Well, I've written up the details in a 40 line Haskell program to make
sure it worked.  I think I deleted the program, though.

The basic idea is that, alongside Functor, you have a Zippable theory
which defines:

    theory Zippable[::T] {
        multi zip (T[::A], T[::B] --> T[:(::A, ::B)]) {...}

Where that last coloney madness is a yet-to-be-proposed tuple type
(but tuples can be emulated if they are not in the core language, so
it's no biggie).  That is, zip takes two structures and figures out
how to combine them in a reasonable way into pairs of values.  So:

    zip([1,2,[3,4]], [["a","b"], "c", "d"])

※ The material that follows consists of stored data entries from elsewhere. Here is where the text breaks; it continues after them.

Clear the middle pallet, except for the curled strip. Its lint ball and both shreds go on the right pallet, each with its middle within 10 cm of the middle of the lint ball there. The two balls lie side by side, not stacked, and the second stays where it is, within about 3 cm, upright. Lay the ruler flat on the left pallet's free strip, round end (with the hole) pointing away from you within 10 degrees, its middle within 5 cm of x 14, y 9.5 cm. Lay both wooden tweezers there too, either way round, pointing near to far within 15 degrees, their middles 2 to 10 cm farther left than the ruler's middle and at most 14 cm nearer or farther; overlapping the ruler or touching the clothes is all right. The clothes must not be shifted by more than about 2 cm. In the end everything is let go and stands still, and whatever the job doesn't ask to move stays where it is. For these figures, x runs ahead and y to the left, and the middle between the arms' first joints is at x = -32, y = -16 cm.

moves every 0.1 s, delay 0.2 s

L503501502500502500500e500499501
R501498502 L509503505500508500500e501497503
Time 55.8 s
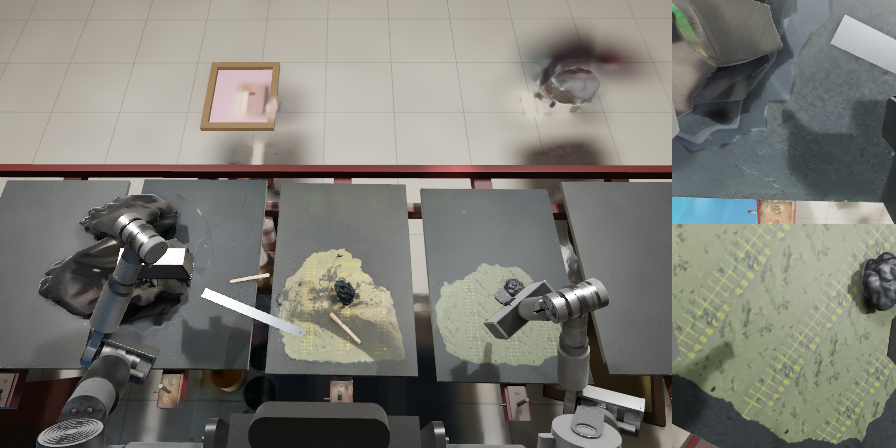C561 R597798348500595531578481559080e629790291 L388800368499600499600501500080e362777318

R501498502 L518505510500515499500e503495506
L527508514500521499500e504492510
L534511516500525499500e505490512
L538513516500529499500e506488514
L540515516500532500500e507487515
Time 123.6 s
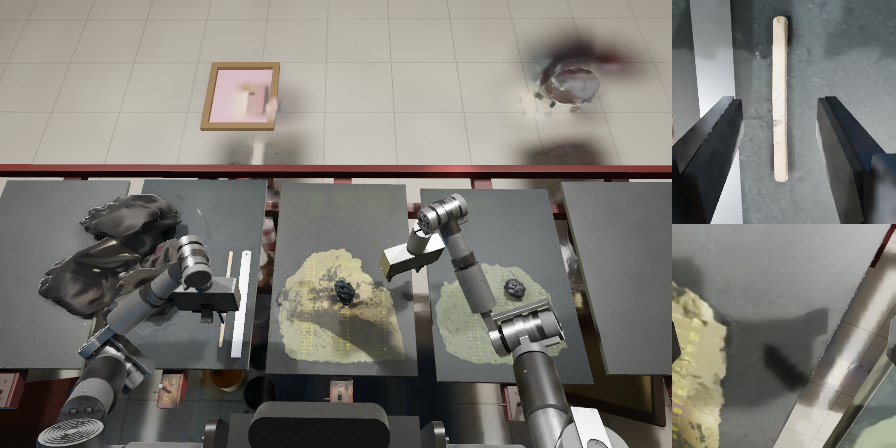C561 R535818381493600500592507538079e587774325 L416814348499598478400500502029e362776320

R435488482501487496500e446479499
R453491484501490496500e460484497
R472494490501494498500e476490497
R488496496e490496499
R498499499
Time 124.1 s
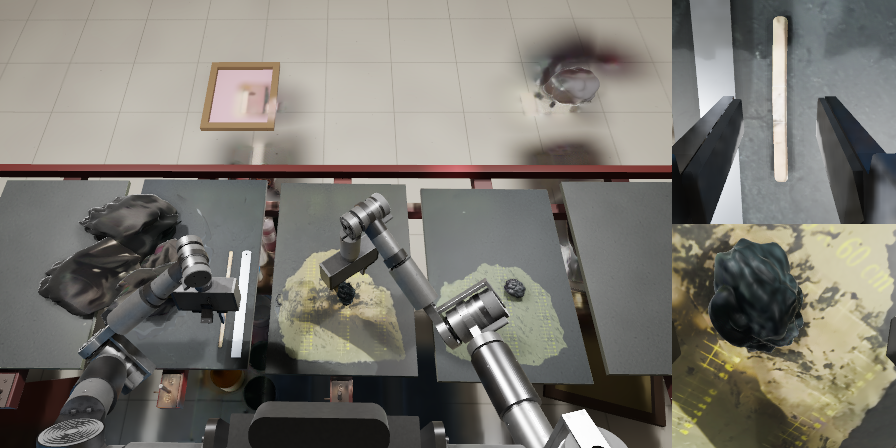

    [[:(1,"a"), :(1,"b")], :(2,"c"), [:(3,"d"), :(4,"d")]]

In order to be consistent with the specced semantics.  In order to
keep with the specced semantics of junctions, you'll probably see:

    zip(1|2, 3&4)


    (:(1,3) & :(1,4)) | (:(2,3) & :(2,4))

So it's really up to the zippable functor itself to figure out the
best way to zip.  After the structures are zipped up, you fmap the
binary function on each of the tuples, resulting in a reasonable
functor structure again.

Hmmm, that should probably be fzip or something.